Brinkley is not overly impressed with the current presidential candidates.

On George Bush: “He’s got his song and dance down pretty much pat. He’s pretty good.”

On Bill Clinton: “He’s afraid of us (on the Brinkley show). Afraid of George Will and Sam Donaldson. We’ve never really had him on as a full guest. He won’t come. That’s the only reason I can think of.”

On Dan Quayle: “We had him on the same day Bush picked him. And I’ve always rather liked him. He’s not as dumb as he’s made out to be. No Thomas Jefferson, but then who is? Certainly above the average of the political group. (But) he comes across looking like a kid. He looks like he just began to shave last year. Plus, he has had some bad luck. I don’t understand that potato thing. A mistake of minor consequence, but it has damn near destroyed him.”

On Ross Perot: “I had Perot on once. . . . Very nasty. He would make such remarks as, ‘Well, now, that is a stupid question,’ which is a judgment he is not equipped to make. . . . The sad part is, he offered some ideas that were very good, I thought.”
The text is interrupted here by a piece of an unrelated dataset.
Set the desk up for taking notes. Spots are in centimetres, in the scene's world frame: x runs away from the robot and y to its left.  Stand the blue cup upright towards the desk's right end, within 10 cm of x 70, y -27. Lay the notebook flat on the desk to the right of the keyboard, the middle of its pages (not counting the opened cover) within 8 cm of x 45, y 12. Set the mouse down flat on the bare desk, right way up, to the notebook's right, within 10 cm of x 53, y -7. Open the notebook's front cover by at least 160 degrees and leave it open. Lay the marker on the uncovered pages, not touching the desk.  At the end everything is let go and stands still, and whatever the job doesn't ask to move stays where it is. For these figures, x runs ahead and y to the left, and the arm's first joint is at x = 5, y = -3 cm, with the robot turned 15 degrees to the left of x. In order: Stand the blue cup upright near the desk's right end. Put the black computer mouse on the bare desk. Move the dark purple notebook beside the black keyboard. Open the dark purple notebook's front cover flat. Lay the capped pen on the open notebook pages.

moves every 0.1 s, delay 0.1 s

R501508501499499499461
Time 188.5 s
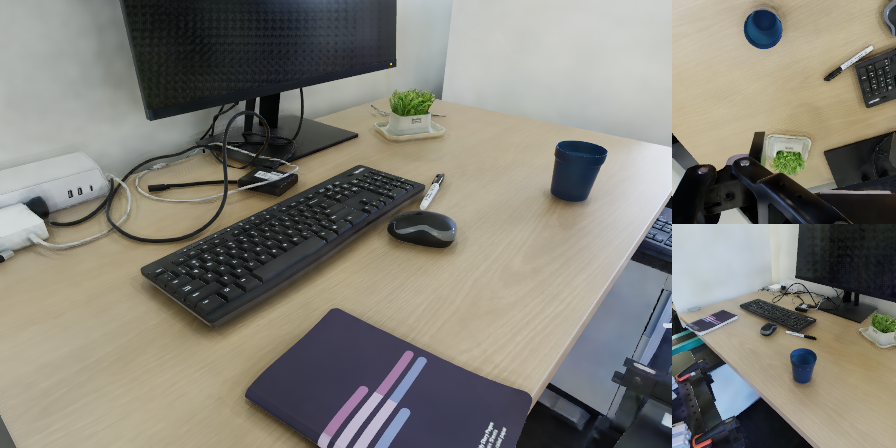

This brings Brinkley back to the basic problem with politics, the idea that it is political suicide to seriously discuss how to deal with the deficit.

“Or so it is thought. I don’t know if there is any real truth in all this. Everyone believes that, and that is something that has never been tested. . . . I think if you present it correctly and explain to the people what the problem is and told them it has to be solved somehow-- somebody, somehow, sometime, has got to do it.”